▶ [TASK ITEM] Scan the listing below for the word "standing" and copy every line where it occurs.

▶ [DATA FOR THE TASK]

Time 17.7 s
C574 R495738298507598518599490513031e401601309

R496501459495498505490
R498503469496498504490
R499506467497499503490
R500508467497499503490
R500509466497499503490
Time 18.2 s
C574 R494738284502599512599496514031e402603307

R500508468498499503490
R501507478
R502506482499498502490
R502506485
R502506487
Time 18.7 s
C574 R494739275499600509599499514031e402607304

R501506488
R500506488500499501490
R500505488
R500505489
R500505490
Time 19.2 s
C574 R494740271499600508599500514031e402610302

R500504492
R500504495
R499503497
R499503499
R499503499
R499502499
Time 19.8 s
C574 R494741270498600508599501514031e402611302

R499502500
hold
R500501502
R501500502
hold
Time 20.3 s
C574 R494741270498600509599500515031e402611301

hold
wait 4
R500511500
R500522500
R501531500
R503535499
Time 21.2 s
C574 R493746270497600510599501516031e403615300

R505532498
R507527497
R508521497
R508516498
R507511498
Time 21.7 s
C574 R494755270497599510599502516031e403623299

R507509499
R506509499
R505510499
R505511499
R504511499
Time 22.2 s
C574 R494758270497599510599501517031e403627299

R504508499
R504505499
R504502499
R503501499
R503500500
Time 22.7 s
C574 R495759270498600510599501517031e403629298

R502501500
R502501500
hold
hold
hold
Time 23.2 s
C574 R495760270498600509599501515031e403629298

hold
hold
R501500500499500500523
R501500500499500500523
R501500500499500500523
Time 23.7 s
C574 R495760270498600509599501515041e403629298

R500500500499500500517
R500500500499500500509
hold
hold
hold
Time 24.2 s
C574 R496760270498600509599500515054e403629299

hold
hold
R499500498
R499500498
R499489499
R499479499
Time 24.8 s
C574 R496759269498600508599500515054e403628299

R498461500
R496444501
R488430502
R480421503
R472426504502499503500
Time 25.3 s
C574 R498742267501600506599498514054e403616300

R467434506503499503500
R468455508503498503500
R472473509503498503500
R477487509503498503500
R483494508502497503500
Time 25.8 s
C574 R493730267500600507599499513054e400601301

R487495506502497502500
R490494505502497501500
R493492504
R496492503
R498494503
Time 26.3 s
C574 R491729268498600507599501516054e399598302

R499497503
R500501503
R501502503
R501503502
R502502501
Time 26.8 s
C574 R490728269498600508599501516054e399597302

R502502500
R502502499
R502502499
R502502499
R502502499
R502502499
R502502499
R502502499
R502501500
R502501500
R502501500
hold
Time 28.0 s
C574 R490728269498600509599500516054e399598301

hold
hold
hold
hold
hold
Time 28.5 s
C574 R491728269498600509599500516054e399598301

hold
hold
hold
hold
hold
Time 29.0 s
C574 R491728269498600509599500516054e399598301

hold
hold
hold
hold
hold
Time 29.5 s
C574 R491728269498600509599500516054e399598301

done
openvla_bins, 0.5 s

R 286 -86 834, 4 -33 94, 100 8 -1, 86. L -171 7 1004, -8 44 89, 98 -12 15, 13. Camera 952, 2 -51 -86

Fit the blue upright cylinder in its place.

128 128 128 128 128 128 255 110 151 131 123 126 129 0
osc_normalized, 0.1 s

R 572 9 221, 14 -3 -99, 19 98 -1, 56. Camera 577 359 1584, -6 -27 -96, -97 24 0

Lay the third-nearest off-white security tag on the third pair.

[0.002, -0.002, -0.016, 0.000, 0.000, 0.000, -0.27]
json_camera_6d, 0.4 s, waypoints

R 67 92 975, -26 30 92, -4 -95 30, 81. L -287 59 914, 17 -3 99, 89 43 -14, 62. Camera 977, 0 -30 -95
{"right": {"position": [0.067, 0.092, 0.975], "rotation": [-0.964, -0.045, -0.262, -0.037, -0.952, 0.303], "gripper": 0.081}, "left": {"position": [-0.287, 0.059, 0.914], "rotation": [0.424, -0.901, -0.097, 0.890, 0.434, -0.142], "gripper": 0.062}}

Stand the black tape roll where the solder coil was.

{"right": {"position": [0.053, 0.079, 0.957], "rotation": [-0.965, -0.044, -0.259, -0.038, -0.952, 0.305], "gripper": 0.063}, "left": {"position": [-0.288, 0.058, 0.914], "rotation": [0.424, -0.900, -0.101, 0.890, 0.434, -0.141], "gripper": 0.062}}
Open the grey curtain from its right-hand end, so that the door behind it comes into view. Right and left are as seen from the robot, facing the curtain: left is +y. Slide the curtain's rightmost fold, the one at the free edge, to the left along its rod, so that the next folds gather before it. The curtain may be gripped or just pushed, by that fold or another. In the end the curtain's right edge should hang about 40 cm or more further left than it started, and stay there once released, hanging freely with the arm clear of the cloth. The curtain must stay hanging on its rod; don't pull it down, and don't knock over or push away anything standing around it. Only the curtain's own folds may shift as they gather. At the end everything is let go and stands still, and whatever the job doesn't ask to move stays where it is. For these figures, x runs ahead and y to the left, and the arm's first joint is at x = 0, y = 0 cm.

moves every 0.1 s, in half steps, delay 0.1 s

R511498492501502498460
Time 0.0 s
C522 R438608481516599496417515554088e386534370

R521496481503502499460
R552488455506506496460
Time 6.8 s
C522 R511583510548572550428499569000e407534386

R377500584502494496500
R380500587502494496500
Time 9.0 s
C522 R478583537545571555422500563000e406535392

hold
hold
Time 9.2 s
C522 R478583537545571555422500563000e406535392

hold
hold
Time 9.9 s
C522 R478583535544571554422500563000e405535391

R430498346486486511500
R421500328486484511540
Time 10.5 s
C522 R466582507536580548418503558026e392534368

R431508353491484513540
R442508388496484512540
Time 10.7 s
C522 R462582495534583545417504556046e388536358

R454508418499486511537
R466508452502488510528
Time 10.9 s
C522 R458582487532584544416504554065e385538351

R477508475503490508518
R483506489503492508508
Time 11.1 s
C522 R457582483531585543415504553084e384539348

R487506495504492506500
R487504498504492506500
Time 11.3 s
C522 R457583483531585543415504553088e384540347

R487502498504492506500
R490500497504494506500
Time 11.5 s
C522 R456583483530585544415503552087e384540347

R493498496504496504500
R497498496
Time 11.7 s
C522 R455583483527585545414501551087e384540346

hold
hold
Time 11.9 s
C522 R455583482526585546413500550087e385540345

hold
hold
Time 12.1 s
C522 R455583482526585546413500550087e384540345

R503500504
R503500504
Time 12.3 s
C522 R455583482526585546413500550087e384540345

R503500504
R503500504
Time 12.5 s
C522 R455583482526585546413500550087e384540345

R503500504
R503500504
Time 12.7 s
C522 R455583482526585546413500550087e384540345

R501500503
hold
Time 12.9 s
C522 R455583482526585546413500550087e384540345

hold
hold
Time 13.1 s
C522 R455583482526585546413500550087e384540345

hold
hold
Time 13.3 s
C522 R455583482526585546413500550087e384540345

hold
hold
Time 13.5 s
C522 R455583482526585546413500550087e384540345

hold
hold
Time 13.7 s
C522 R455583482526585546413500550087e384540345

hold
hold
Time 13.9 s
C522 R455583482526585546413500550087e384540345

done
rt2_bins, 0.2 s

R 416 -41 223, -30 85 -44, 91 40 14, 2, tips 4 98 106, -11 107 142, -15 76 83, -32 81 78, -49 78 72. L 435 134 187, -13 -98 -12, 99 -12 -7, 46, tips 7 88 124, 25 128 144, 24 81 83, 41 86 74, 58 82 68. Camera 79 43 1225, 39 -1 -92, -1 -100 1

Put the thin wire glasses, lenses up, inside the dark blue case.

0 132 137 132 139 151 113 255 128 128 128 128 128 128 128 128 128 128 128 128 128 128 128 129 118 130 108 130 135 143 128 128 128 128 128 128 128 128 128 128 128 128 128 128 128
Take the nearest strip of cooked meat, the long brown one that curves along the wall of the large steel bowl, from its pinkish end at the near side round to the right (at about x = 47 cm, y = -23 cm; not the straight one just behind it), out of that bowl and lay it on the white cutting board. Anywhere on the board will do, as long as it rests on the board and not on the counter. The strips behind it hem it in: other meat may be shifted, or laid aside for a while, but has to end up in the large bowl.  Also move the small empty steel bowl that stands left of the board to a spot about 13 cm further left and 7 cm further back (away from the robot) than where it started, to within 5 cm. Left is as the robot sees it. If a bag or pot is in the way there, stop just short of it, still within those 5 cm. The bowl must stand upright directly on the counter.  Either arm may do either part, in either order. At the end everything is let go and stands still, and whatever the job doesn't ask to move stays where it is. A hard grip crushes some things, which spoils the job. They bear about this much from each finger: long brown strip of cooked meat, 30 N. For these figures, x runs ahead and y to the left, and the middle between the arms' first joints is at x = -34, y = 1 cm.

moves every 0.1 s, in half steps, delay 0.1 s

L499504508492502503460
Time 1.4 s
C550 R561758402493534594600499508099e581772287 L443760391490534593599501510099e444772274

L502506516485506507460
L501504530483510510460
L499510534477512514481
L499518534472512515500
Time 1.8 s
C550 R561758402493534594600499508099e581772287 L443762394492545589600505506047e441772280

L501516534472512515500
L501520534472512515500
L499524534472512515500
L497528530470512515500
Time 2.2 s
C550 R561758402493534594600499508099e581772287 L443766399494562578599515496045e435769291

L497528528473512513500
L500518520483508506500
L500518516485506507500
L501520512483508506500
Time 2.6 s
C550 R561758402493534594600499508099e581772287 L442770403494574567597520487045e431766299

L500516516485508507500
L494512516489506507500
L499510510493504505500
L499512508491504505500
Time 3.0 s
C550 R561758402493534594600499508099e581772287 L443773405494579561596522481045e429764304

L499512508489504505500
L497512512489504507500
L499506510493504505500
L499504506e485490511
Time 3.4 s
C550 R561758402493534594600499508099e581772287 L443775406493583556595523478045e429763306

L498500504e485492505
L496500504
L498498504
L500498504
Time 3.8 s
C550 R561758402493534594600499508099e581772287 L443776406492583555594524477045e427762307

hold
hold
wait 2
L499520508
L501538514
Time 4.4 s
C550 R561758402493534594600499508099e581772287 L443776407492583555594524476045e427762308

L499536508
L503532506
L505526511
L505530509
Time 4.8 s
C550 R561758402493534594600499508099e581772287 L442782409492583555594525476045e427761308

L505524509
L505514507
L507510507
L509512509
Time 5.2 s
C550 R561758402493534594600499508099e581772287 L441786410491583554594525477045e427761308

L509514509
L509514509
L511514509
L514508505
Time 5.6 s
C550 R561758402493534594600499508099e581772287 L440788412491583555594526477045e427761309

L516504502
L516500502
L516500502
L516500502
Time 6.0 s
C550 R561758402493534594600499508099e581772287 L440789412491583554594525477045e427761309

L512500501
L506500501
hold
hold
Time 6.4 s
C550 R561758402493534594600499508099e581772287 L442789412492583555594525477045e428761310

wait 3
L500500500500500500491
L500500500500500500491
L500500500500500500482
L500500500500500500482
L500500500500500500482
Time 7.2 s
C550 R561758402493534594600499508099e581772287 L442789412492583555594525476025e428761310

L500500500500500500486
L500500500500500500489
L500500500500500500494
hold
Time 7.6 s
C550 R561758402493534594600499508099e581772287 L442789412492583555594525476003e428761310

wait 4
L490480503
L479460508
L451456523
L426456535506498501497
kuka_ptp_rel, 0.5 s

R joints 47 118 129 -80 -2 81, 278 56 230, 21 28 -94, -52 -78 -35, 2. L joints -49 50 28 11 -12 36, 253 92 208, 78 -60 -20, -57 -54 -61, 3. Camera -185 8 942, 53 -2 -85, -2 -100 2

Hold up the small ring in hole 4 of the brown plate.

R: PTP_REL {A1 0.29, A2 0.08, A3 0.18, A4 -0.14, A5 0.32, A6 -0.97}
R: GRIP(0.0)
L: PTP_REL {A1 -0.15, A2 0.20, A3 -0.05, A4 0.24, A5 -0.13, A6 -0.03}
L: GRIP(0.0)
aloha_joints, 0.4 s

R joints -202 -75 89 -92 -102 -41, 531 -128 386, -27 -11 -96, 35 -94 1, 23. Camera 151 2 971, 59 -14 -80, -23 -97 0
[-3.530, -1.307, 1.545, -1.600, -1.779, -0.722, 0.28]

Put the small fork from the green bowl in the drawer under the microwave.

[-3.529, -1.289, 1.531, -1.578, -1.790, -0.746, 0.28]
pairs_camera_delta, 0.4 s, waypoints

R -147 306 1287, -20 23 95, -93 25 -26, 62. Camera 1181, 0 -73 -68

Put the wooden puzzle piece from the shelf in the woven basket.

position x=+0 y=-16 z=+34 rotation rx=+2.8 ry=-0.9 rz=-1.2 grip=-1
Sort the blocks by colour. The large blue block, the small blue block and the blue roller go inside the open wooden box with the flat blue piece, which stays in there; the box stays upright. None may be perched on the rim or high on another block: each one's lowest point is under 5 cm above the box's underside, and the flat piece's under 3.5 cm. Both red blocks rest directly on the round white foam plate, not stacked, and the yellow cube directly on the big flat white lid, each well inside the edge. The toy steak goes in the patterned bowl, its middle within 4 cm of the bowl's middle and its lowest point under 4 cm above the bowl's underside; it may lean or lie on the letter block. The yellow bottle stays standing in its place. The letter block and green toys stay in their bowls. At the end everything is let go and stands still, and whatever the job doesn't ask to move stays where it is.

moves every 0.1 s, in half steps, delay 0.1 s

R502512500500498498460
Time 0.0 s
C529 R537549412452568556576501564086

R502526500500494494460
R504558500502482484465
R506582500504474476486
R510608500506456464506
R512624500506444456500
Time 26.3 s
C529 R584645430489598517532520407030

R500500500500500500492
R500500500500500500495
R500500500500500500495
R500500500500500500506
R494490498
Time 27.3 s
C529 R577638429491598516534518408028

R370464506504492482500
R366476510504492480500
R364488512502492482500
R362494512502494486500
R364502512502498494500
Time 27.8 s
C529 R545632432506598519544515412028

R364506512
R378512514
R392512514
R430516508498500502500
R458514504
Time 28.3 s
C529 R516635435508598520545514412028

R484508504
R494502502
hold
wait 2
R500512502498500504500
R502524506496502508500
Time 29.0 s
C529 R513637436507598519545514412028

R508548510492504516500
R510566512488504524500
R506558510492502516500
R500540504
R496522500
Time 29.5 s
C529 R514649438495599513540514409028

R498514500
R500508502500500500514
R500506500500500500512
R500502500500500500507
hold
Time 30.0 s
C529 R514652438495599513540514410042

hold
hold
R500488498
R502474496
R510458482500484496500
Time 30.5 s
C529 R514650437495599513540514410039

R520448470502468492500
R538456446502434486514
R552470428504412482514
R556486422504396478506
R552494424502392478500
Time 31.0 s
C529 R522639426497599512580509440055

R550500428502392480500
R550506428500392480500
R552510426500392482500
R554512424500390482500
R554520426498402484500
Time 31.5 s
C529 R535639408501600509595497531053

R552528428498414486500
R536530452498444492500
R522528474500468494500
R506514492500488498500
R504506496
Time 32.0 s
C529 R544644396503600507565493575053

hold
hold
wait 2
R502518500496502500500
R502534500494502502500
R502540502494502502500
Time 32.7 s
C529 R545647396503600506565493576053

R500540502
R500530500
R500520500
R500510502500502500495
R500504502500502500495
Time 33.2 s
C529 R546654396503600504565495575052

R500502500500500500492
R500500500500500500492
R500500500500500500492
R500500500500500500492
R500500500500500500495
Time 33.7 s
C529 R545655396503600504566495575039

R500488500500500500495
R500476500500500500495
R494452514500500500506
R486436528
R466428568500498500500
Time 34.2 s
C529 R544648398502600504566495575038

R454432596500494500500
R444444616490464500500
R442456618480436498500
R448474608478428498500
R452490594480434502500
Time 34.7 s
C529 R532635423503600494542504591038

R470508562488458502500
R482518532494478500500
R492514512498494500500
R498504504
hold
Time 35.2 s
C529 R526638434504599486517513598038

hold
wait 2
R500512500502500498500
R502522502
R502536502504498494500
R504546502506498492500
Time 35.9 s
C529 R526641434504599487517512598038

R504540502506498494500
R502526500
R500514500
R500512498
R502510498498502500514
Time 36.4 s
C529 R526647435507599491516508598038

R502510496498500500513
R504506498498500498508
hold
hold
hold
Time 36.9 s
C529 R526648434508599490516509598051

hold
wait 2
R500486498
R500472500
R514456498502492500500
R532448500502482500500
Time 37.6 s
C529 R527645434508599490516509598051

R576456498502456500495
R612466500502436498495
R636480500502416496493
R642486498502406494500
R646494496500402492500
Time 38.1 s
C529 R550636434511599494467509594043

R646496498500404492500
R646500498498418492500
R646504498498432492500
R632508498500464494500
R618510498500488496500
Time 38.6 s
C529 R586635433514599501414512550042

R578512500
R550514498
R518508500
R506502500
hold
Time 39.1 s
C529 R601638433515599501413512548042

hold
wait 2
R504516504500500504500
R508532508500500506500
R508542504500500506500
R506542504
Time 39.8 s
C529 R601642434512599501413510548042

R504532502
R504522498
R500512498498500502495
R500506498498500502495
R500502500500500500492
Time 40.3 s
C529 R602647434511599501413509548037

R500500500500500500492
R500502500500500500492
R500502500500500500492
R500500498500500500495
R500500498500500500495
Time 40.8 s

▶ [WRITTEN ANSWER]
Open the grey curtain from its right-hand end, so that the door behind it comes into view. Right and left are as seen from the robot, facing the curtain: left is +y. Slide the curtain's rightmost fold, the one at the free edge, to the left along its rod, so that the next folds gather before it. The curtain may be gripped or just pushed, by that fold or another. In the end the curtain's right edge should hang about 40 cm or more further left than it started, and stay there once released, hanging freely with the arm clear of the cloth. The curtain must stay hanging on its rod; don't pull it down, and don't knock over or push away anything standing around it. Only the curtain's own folds may shift as they gather. At the end everything is let go and stands still, and whatever the job doesn't ask to move stays where it is. For these figures, x runs ahead and y to the left, and the arm's first joint is at x = 0, y = 0 cm.
Sort the blocks by colour. The large blue block, the small blue block and the blue roller go inside the open wooden box with the flat blue piece, which stays in there; the box stays upright. None may be perched on the rim or high on another block: each one's lowest point is under 5 cm above the box's underside, and the flat piece's under 3.5 cm. Both red blocks rest directly on the round white foam plate, not stacked, and the yellow cube directly on the big flat white lid, each well inside the edge. The toy steak goes in the patterned bowl, its middle within 4 cm of the bowl's middle and its lowest point under 4 cm above the bowl's underside; it may lean or lie on the letter block. The yellow bottle stays standing in its place. The letter block and green toys stay in their bowls. At the end everything is let go and stands still, and whatever the job doesn't ask to move stays where it is.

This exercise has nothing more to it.